Urban space design has a long tradition in Greenland. While not immediately evident in the central urban spaces of the country’s towns, many of their planned residential districts have been carefully planned. In rapidly growing Nuuk, residential urban space is again in need of deliberate design development.

Modern urban planning in Greenland started in the 1950s. Danish postwar ‘decolonization’ policy incorporated Greenland into Denmark rather than granting the country independence. The government implemented economic and industrial development policies and built factories and urban housing for the newly urbanized workforce. Ever since, the planning and construction of housing have been central tasks of the government – first the Danish and now the Greenlandic government. Housing was, and still is, along with social services and cultural amenities, central components of the welfare city.

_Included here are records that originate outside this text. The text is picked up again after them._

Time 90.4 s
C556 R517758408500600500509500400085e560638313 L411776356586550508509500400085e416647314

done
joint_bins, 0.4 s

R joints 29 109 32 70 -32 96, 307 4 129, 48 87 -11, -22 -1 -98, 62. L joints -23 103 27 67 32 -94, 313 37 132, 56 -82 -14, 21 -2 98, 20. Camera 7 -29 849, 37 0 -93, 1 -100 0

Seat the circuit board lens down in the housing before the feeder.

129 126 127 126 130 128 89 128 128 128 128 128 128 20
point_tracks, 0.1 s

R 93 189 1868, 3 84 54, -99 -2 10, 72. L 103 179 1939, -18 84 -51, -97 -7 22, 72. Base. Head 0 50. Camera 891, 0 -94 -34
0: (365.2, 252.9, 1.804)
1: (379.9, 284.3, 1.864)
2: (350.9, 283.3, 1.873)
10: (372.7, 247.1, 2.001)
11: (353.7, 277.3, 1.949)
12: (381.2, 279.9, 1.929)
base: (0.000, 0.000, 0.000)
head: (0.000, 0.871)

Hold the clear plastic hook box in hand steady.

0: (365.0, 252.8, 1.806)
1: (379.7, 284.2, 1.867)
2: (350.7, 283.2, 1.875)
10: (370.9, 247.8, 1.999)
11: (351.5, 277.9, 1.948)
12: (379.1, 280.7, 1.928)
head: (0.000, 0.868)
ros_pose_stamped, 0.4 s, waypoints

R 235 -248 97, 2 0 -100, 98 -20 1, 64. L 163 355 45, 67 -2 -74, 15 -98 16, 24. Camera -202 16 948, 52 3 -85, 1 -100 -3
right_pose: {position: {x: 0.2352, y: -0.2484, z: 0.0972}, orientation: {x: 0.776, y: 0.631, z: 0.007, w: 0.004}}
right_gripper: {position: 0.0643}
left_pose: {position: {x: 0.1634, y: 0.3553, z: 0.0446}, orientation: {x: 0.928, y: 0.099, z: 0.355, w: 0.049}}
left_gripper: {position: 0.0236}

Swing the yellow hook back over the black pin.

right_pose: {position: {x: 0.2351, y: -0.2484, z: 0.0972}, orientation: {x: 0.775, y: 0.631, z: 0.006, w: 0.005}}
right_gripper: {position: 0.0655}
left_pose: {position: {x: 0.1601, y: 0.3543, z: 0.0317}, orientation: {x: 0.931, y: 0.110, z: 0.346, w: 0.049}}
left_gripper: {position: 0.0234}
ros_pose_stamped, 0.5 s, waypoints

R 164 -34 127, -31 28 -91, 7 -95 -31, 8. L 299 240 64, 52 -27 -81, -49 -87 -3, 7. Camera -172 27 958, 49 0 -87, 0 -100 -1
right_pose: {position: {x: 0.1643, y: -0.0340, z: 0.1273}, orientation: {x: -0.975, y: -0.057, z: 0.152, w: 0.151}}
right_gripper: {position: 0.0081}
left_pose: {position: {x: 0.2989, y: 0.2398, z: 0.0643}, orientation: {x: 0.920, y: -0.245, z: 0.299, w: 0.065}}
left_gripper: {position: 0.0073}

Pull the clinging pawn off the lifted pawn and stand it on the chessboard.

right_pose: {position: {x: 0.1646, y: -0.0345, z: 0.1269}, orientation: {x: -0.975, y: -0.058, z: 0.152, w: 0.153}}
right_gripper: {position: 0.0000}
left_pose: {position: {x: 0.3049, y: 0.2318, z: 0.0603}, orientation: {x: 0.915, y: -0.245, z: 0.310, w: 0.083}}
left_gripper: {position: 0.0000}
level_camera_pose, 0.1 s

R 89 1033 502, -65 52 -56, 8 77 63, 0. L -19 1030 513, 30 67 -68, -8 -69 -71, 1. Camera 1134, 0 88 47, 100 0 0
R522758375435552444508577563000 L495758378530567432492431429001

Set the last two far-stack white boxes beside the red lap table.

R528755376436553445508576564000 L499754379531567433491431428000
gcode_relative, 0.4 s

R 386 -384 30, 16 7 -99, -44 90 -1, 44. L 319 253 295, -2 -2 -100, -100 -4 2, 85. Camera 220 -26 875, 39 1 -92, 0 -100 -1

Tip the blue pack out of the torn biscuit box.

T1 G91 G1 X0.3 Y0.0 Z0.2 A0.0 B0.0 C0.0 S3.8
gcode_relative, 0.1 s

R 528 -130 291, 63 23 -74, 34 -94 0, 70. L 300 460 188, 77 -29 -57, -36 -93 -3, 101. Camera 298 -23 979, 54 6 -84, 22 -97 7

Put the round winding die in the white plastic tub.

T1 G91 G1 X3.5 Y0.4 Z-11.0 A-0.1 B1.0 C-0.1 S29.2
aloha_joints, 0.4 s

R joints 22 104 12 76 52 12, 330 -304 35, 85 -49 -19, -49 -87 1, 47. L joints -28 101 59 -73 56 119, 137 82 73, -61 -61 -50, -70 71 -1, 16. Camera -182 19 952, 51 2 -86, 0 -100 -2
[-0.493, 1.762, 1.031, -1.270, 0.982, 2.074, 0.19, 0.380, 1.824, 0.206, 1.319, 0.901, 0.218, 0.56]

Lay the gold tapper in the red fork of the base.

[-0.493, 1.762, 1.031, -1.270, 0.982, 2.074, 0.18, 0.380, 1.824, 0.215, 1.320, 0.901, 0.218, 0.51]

The modernist housing blocks of the 1960s have become synonymous with Danish officials’ patronizing policies and cultural insensitivities. Accumulators of social problems, successive governments have tried to renovate this still essential housing stock while at the same time demolishing some of them. Thus, the demolition of the 300-meter Blok P in Nuuk in 2011 marks significant turning point in the country’s political history.

Built in the late 1960s, the vision of Block 1-10 In Nuuk included carefully designed urban spaces. All blocks faced parking spaces and open recreational spaces with playgrounds on the other side. Existing rocky features were included in the design and served as landscapes of play. Run-down and outdated, the district today awaits either substantial renovation or demolition. However, the quality of the green spaces still features in the memories of the people who spent their childhood years here and they are still in use today.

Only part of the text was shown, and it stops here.